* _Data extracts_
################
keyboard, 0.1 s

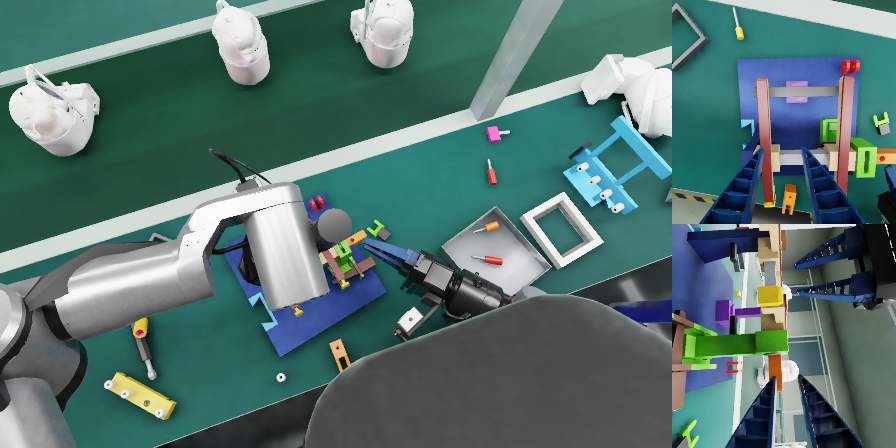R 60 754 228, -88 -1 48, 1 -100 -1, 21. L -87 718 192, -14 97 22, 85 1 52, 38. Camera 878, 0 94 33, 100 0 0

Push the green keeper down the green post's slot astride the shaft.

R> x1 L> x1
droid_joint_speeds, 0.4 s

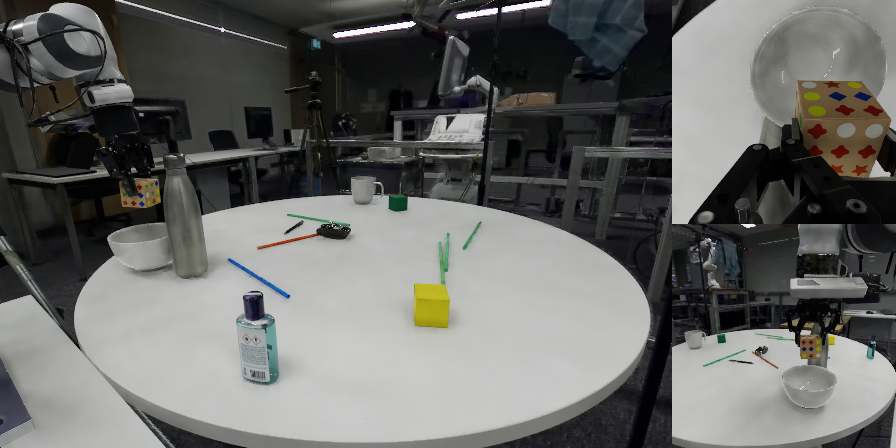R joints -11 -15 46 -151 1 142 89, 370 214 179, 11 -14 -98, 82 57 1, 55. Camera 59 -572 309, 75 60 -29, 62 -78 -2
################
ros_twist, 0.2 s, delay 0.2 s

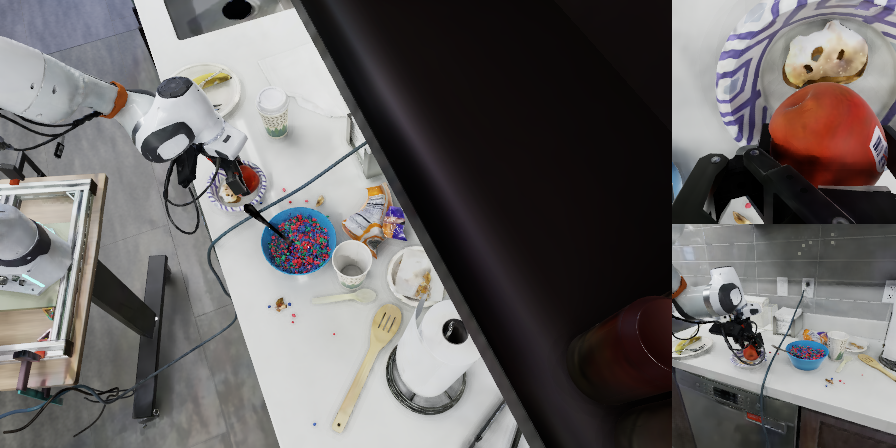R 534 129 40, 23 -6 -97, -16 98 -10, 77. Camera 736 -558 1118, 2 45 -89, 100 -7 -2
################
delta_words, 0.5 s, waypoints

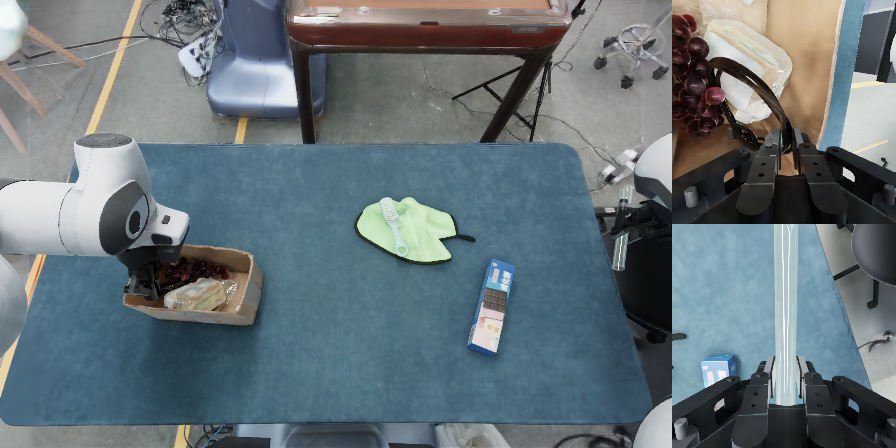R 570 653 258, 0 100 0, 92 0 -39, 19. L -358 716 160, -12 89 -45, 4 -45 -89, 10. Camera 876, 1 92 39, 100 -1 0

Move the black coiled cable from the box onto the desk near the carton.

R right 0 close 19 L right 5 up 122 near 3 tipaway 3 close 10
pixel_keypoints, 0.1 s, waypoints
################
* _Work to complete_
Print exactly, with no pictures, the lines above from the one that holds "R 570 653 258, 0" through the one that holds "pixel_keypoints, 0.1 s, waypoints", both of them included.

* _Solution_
R 570 653 258, 0 100 0, 92 0 -39, 19. L -358 716 160, -12 89 -45, 4 -45 -89, 10. Camera 876, 1 92 39, 100 -1 0

Move the black coiled cable from the box onto the desk near the carton.

R right 0 close 19 L right 5 up 122 near 3 tipaway 3 close 10
pixel_keypoints, 0.1 s, waypoints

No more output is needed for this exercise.